If you’ve been saying to yourself or your firm for any length of time, “I want to become a rainmaker,” but so far haven’t committed the time, effort, or (gasp!) some of your own money to get there, you’ve probably been using the wrong object noun. A more accurate noun would be rain-haver.

When we say, “I want to get fitter,” or “I want to make more money,” or “I want to move to a warmer climate,” most of the time the translation table looks like this:

what we say vs what we mean.jpg

The key word is “already.”

We want to be fitter physically, but when we learn what it takes to achieve that, we discover that we don’t want it bad enough to fulfill the requirements.

Likewise with our earnings, where we live, generating business, or any other aspiration. We want it already to be true, without having to go through all that it takes to get it. We want to fast-forward to the good stuff, the outcome. We want all that effort and investment to be in our rear-view mirror.

Truth be told, we want to be rain-havers, not rain-makers. Having it is great. Making it is hard.

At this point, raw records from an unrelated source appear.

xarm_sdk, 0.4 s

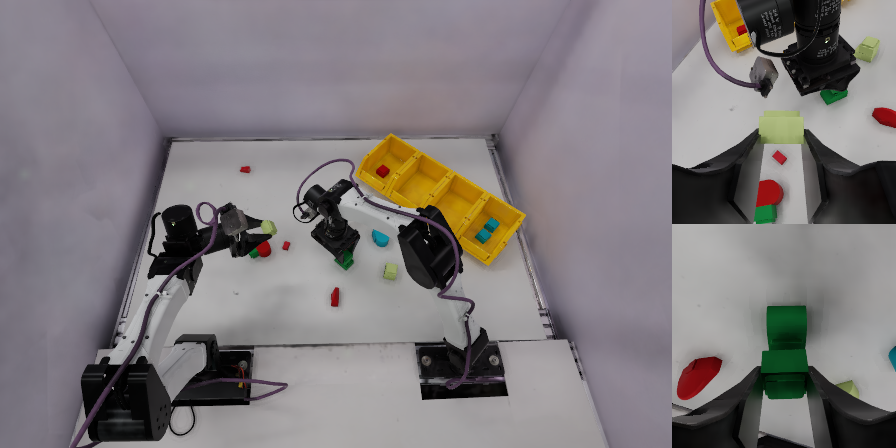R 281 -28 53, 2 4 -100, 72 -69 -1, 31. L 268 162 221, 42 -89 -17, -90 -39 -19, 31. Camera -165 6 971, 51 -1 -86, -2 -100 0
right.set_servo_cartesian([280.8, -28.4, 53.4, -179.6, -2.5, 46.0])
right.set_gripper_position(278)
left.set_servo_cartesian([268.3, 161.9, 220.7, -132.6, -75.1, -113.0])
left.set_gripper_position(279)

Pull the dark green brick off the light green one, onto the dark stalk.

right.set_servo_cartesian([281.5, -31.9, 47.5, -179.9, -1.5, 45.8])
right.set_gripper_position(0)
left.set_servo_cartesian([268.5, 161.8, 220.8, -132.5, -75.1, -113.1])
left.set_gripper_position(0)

Test yourself by asking, “Why do I want to be a rainmaker?” What, specifically, do you want out of it. What will having a million-dollar book of business do for you?

You may answer, “That’s easy. I’ll make twice the income I make now.” Or, “I’ll have much greater status in my firm than I have now.”

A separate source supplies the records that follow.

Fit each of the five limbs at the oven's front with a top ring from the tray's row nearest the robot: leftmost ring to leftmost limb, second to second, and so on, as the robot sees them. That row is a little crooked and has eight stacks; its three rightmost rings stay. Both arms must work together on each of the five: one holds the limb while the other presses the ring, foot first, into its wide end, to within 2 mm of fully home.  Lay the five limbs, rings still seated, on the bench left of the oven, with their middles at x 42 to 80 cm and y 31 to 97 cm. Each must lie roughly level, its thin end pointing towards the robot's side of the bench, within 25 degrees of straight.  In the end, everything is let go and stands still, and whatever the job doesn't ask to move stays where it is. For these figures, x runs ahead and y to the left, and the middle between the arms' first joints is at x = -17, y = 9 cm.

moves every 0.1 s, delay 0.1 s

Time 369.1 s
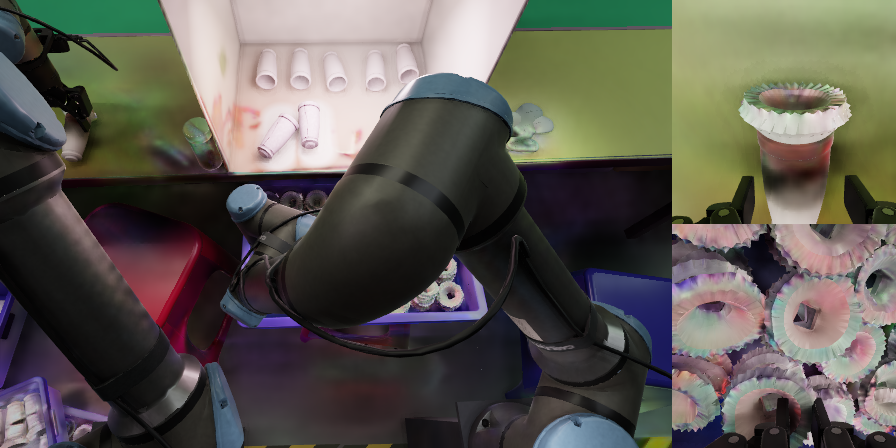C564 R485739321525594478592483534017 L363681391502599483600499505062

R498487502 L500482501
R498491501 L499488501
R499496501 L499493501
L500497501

But, in relation to what’s important to you, what will that additional income do for you, or enable you to do? Will you be able to retire 10 years earlier? Or send your kids to college without them amassing crippling debt?

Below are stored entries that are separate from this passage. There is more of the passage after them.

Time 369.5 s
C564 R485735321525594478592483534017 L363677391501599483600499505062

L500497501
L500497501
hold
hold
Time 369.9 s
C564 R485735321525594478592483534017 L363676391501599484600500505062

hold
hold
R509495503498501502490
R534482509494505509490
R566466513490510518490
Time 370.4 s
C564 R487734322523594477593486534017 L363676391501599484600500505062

In relation to what’s important to you, what will that elevated status do for you? Will it make it more likely that your firm will invest in your initiatives? Will you be freed from tedious administrative responsibilities? Will it give you bragging rights in your social circle?

Now that you’ve given yourself truthful answers, how important are those outcomes? The late John Kenneth Galbraith was fond of offering this straightforward advice:

  1. Decide what you want
  2. Define what you’re willing to give up to get it
  3. Get on with it

What are you willing to give up to get what you say you want? Are you willing to

  • abandon your longstanding habit of relegating business development to an occasional after-the-fact bolt-on rather than an integral part of every day?
  • change the structure of your day, shifting some of your billable work to traditional off-hours to make time for BD during prime time?
  • acknowledge that marketing and sales are not innate abilities, but are learned skills, that will require you to devote time, effort, and (gasp!) personal expense to acquire?
  • make learning those skills a priority, allocating time to them every week?
  • apply what you learn every week, to the point where it becomes like hygiene?
  • engage a coach to guide you and give you feedback?

If you’re willing to do these things, it’s possible that you’re actually willing to be a rain-maker, not merely hoping to be a rain-haver.